Minority interest will rise again in 2005 because of the increasing profitability of the Food Network. Projected minority interest of $50 million to $54 million largely reflects Tribune's 31 percent interest in Food.
The company will spend about $90 million to $110 million on capital projects next year, including another expansion of Scripps Networks headquarters in Knoxville, Tenn.
Fourth quarter 2004 update
The company made a slight adjustment to two components of its current quarter guidance. Continuing softness in the national television advertising scatter market will cause Scripps Networks ad revenue growth to be about 22 percent in the fourth quarter vs. the company's previous guidance of about 25 percent. On the other hand, Scripps Networks affiliate fee revenue is now expected to increase about 50 percent in the quarter. The company's original guidance was for 45 percent growth in affiliate fee revenue.
This press release contains certain forward-looking statements related to the company's businesses that are based on management's current expectations. Forward-looking statements are subject to certain risks, trends and uncertainties, including changes in advertising demand and other economic conditions that could cause actual results to differ materially from the expectations expressed in forward-looking statements. All forward-looking statements should be evaluated with the understanding of their inherent uncertainty. The company's written policy on forward-looking statements can be found on page F-5 of its 2004 SEC Form 10K and F-27 of its most recent Form 10Q.
We undertake no obligation to publicly update any forward-looking statements to reflect events for circumstances after the date the statement is made.
The E.W. Scripps Company is a diverse media concern with interests in national lifestyle television networks, newspaper publishing, broadcast television, television retailing, interactive media and licensing and syndication. All of the company's media businesses provide content and advertising services via the Internet.
Scripps is organized into the following operating divisions.
Scripps Networks, which includes the company's growing portfolio of popular lifestyle television networks. Scripps Networks brands include Home & Garden Television, Food Network, DIY Network, Fine Living and Great American Country. Scripps Networks Web sites include FoodNetwork.com, HGTV.com, DIYnetwork.com, fineliving.com and gactv.com. Scripps Networks programming can be seen in 86 countries.
Scripps Newspapers, including daily and community newspapers in 19 markets and the Washington-based Scripps Media Center, home to the Scripps Howard News Service. Scripps newspapers include the Rocky Mountain News in Denver, the Commercial Appeal in Memphis, the Knoxville (Tenn.) News Sentinel and the Ventura County (Calif.) Star.
Scripps Television Station Group, including six ABC-affiliated stations, three NBC affiliates and one independent.

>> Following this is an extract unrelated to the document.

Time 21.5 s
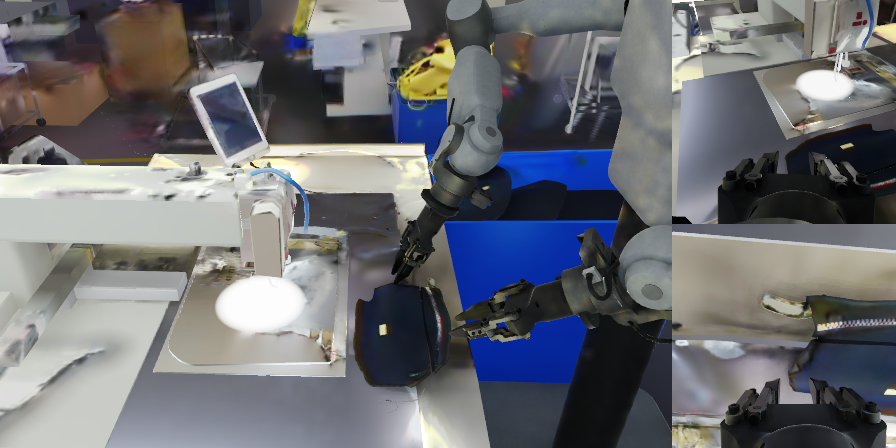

Scripps operates broadcast television stations in Detroit, Cleveland, Cincinnati, Phoenix, Tampa, Baltimore, Kansas City, Mo., West Palm Beach, Fla., Tulsa, Okla., and Lawrence, Kan.
Shop At Home Network, the company's television retailing subsidiary, which markets a growing range of consumer goods directly to television viewers and visitors to the Shop At Home Web site, shopathometv.com. Shop At Home reaches about 51 million full-time equivalent U.S. households, including 5 million households via five Scripps-owned Shop At Home affiliated television stations.
United Media, a leading licensing and syndication company. United Media is the worldwide licensing and syndication home of Peanuts, Dilbert and about 150 other features and characters.